RLF AgTech research also showed its products enabled plants to sequester carbon into the soil and reversed environmental degradation often associated with too much fertiliser use.
The focus on promoting absorption of micronutrients also produced better quality and more nutritious food crops.
"There are major limitations to how much macronutrients like granular nitrogen can be absorbed by plants - often only 30pc to 60pc for N and as little as 10pc or 20pc for phosphate products," he said.
"Our customer experience and trials show you can cut your fertiliser wastage risk, improve yields and build the soil's carbon and moisture holding capacity while reducing reliance on conventional fertilisers."
Best grain crop results tended to involve seed treatments, followed by one or two later foliar liquid applications.
In grazing situations producers applied RLF about four times a year, achieving measurable liveweight or milk production gains.
Global price pressure
Mr Hancock said the wider fertiliser market's cost pressures in the past two years had only emphasised the need to be more efficient and smarter about using micronutrients.
As war in Ukraine halted much of Russia's substantial fertiliser exports and rising energy prices added to production costs worldwide, farmers everywhere faced tougher fertiliser, fuel and freight costs.
Global NPK product values jumped 125pc during 2021, and then almost 20pc again between January and March to hit record highs after Russia's Ukraine invasion.

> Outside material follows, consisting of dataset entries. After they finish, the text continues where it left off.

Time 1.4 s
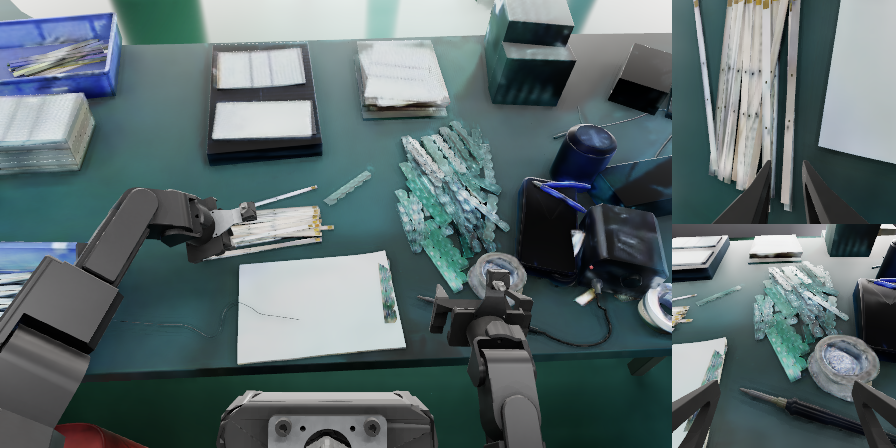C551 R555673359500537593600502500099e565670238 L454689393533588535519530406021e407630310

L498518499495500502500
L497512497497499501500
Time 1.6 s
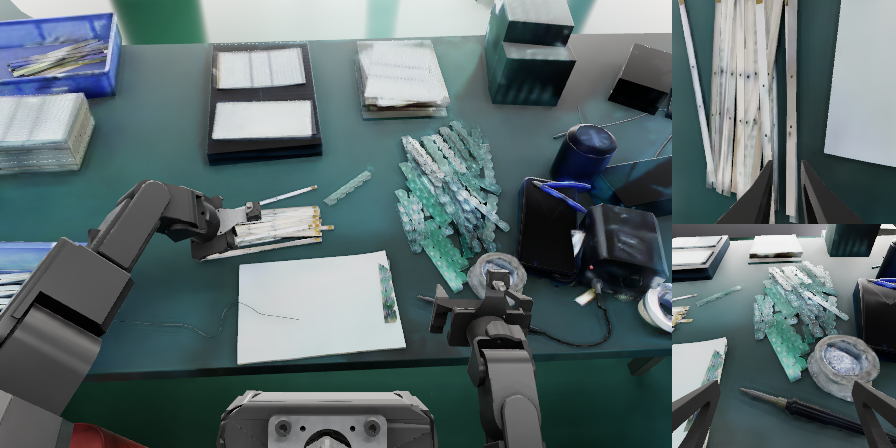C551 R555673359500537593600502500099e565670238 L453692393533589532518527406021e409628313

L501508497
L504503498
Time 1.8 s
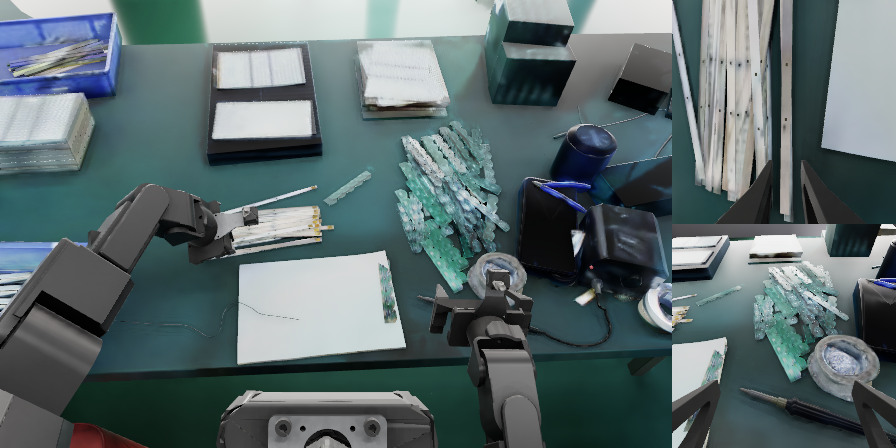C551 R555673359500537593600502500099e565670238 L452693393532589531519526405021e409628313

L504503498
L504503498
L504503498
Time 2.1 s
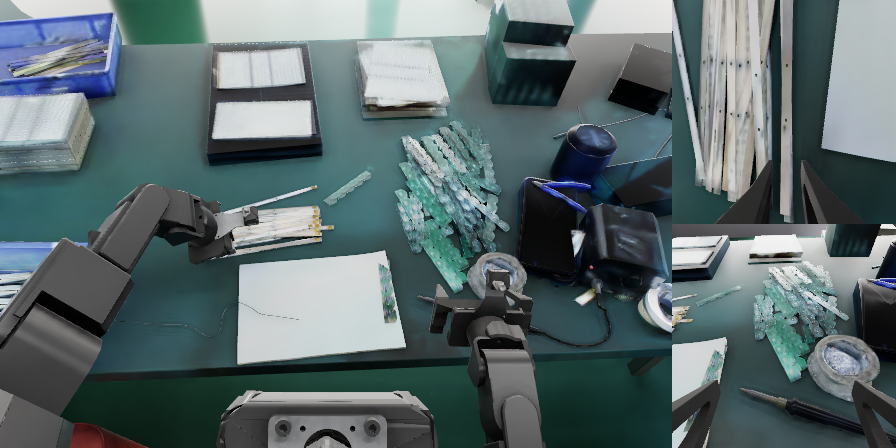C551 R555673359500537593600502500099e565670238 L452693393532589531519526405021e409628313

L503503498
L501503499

"We'll continue to have high fertiliser prices for some time, so it's essential the world re-thinks its fertilier use or else it just becomes too expensive, food production suffers and we've got an even bigger food security problem," he said.

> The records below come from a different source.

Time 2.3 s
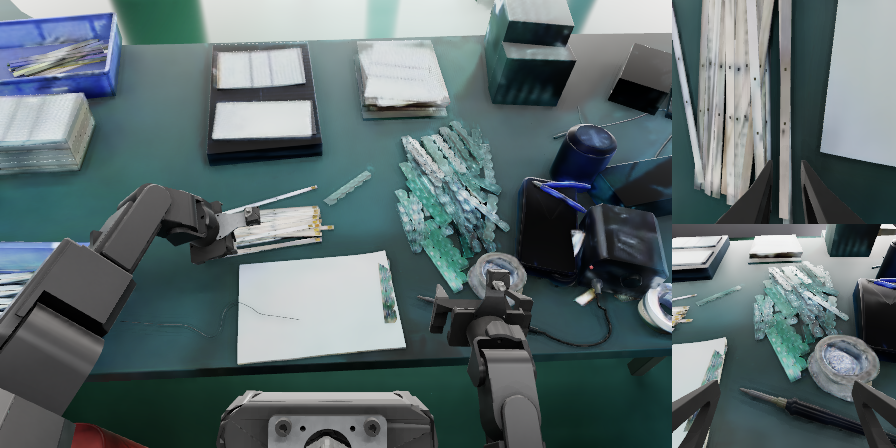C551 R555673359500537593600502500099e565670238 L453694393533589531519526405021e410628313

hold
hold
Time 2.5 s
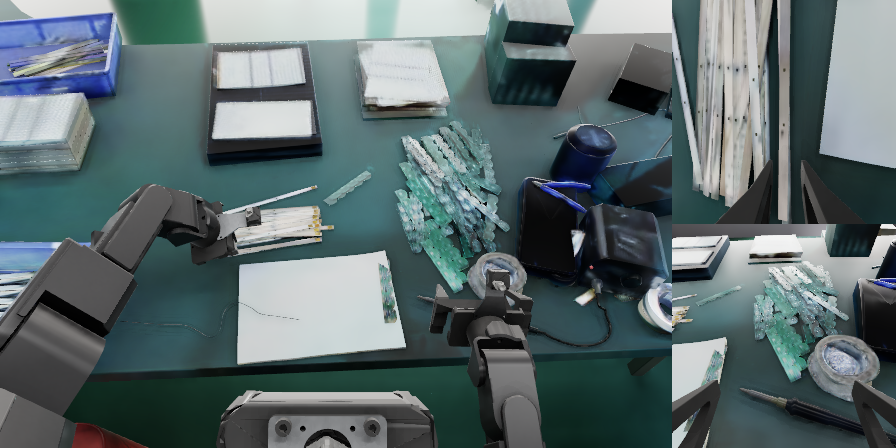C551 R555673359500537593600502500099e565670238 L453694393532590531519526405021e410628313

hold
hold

To get its message out, RLF AgTech expanded its sales team by a third in recent months and is putting more resources into overseas offices.

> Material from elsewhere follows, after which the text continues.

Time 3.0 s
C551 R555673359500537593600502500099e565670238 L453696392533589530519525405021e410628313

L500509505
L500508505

The sales push has been aided by an $8.5m capital injection following the export company's late April debut listing and public share offer on the Australian Securities Exchange.
Half that capital will target sales and distribution to farmers and seed companies offshore, but RLF AgTech also has its sights on the local carbon market.
Carbon farming
It has launched a subsidiary, RLF Carbon, to promote management strategies to build soil carbon and provide farmer advice.
"Work we've done with some customers has increased their soil carbon content from 1pc to 2pc in just five years, depending on seasonal conditions and locality," Mr Hancock said.
He said Australia's 23m hectares of grain crops alone could potentially generate hundreds of billions of dollars in carbon credits as well helping agriculture achieve its net zero emissions goal.
"Farmers generally realise they must make changes to their land use practices, but not necessarily how that can be achieved practically or what compliance might be involved."
"We haven't finalised our approach yet, but we want to help growers develop solutions for carbon sequestration to improve their soils and allow them to benefit from the carbon market."
RLF Carbon recently signed a non-binding deal with Australia's largest carbon credits trader, Commonwealth Bank, to explore a feasibility study on carbon opportunities and market incentives.